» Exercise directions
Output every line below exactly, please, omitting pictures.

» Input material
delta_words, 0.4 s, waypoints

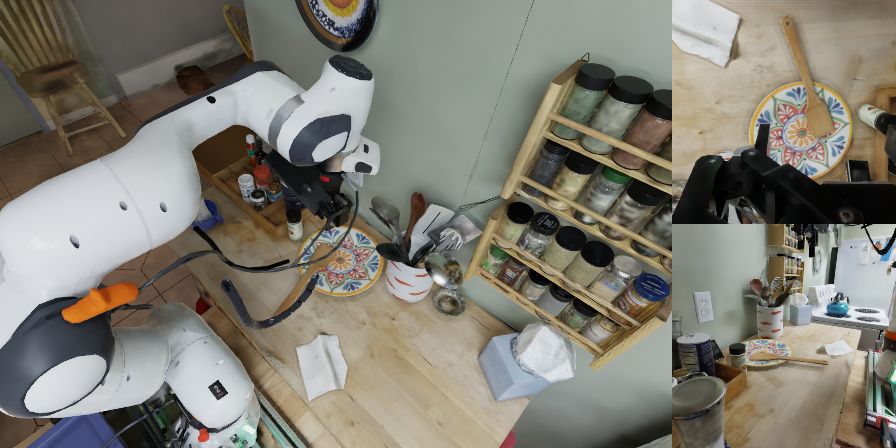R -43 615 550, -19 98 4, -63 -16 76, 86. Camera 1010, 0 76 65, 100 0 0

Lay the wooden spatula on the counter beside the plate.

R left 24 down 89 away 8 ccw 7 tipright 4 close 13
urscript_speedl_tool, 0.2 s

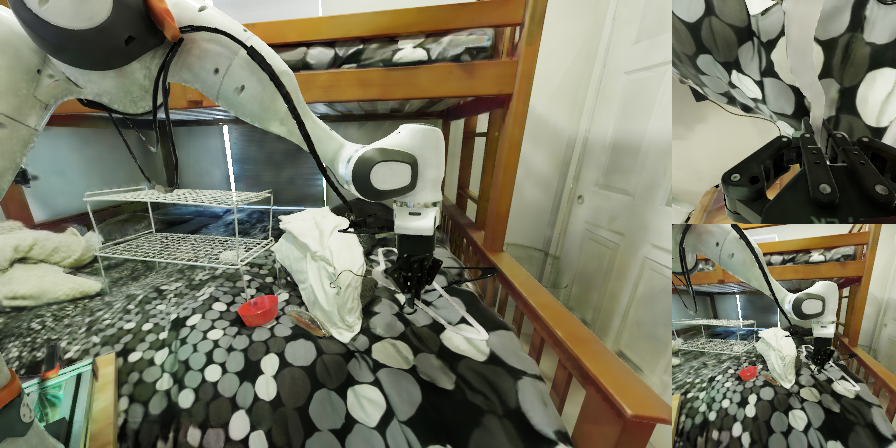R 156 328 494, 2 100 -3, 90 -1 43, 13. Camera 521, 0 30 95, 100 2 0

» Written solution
delta_words, 0.4 s, waypoints

R -43 615 550, -19 98 4, -63 -16 76, 86. Camera 1010, 0 76 65, 100 0 0

Lay the wooden spatula on the counter beside the plate.

R left 24 down 89 away 8 ccw 7 tipright 4 close 13
urscript_speedl_tool, 0.2 s

R 156 328 494, 2 100 -3, 90 -1 43, 13. Camera 521, 0 30 95, 100 2 0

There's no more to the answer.